The jazz-expanding L.A. saxophonist explains how his new EP Harmony Of Difference finds unity in diversity
KAMASI WASHINGTON at Danforth Music Hall (147 Danforth), Thursday (November 16), doors 6 pm & 9:30 pm. $35.50-$45.50. ticketmaster.ca.
“I didn’t intend for the EP to be an EP,” explains saxophonist/composer Kamasi Washington over the phone from Madison, Wisconsin.
He’s speaking about his contemplative new six-track Harmony Of Difference (Young Turks), which the L.A. musician made as part of a multimedia exhibit for the Whitney Museum Biennial in New York City, which also featured paintings by his sister Amani Washington and a short film by director A.G. Rojas.
“I was so wrapped up in touring and working on the exhibit. But when [Young Turks’] Caius Pawson heard the whole piece, he was like, ‘Man, you definitely need to share this.’ It was like someone turned the light on and I was like, ‘Yeah, you’re right. I should,’” he says with a laugh.
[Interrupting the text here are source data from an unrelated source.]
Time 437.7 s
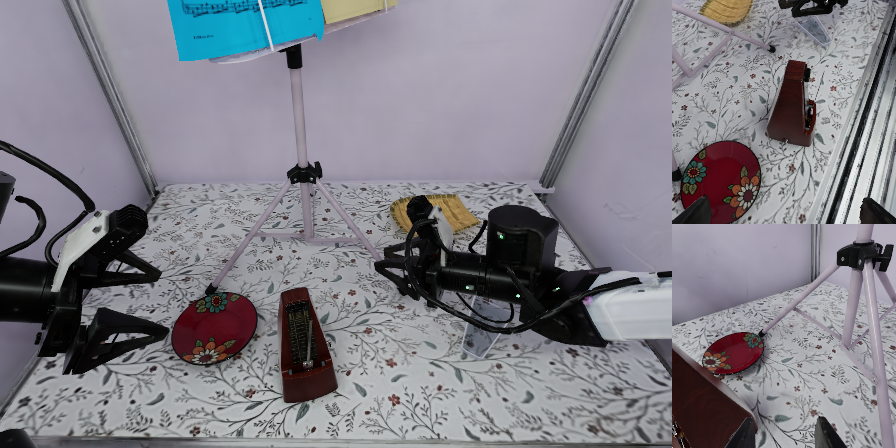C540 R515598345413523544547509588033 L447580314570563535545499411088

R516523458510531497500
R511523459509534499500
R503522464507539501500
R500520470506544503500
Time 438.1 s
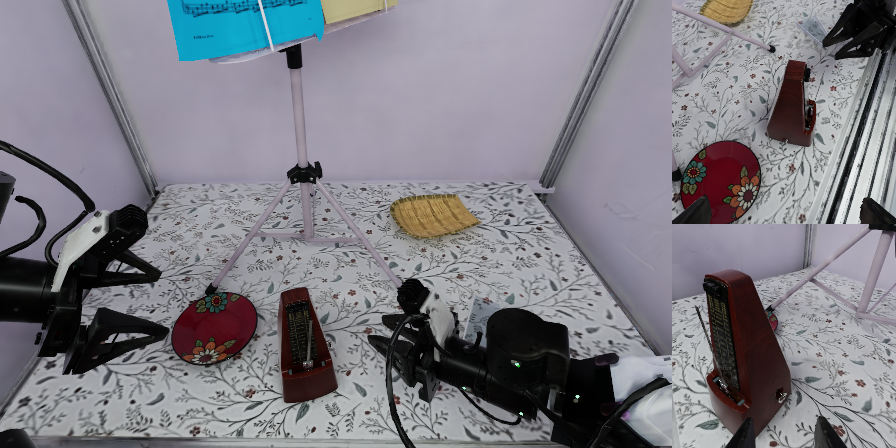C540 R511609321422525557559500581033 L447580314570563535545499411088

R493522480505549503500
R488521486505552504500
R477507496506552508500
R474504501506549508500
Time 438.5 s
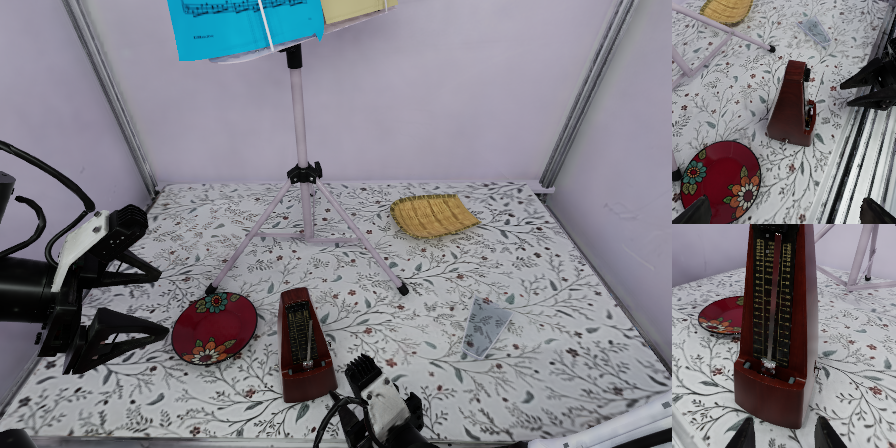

His mammoth three-hour album The Epic won the jazz musician major crossover acclaim in 2015. Now he’s using wisdom he gained travelling the world to explore ideas of diversity and unity using the musical technique of counterpoint.
Washington talked to NOW about re-imagining Donald Trump’s divisive America and how music can help repair it.
How does Harmony Of Difference promote diversity?
When the Whitney Museum invited me to be a part of the Biennial, I was really struggling to figure out what I wanted to do. But at that time we started to see the reality of a possible Donald Trump presidency. It got to a place where people were shining such a negative light on the idea of diversity, making it seem that if what you believe and the language you speak and the way you view the world isn’t parallel to another person’s views then you were a problem.
I never looked at the idea of diversity as a problem. It’s a blessing, it’s a gift. I wanted to create something that celebrated it and push back against this attack.
What is counterpoint?
It’s when you take different melodic figures and shape them to be harmonious with one another so that they can become more beautiful together than they are apart. That was the driving force behind Harmony Of Difference.
Is there significance behind the song titles?
The Six-Part Truth was the first title I came up with [for the album]. The overarching benefit you get from experiencing different cultures and travelling is the understanding of the different ways that people live. You see how different one person sees things from someone else, and you start to see similarities amongst the differences. [You start] to understand truth, the real truth about the world. The other songs are that journey to truth [the title of the sixth song].
Desire is the first stage of starting the journey. You have to want truth. You have to want enlightenment to ever get it. Humility is the next stage. You have to know that you don’t know, and accept that you don’t know, in order to start the journey. Knowledge is about bringing in information and learning what’s going on. Perspective is basically the wisdom to understand that the knowledge you have is still relative to your position in the world, and that knowledge is not absolute. And as you understand more perspectives, that knowledge becomes more valuable. As you come to understand what that truth is, have the integrity to accept it regardless of whether it’s what you wanted it to be or not.
Do you feel like your audience is feeling these ideas?
Yes. Definitely. Music is an amazing tool for creating empathy. It’s almost like the last stance in our unity. It connects people.
You’re known as a member of the Brainfeeder crew, alongside Flying Lotus and Thundercat. Who do you want to work with next?
I learned a lot playing with Raphael Saadiq. Lauryn Hill. Snoop. Stanley Clarke and George Duke. Chaka Khan. We were all working and we grew a lot during that time.
For most of my life I’ve worked with amazing artists, so I’m actually doing what I want to do right now, which is working with the musicians I grew up with. Making records with Miles Mosley, Brandon Coleman, Cameron Graves and Thundercat.
Jazz seems like a hard genre to introduce to wider audiences, but people have really embraced your crew in the last few years.
The world turns. Sometimes you have to wait for the world to want you.
We were talented and I think there was always a place for us in music. There just wasn’t necessarily that door open for us to share our music. Brainfeeder and Lotus unlocked those doors, and then Kendrick [Lamar] came and kicked it open.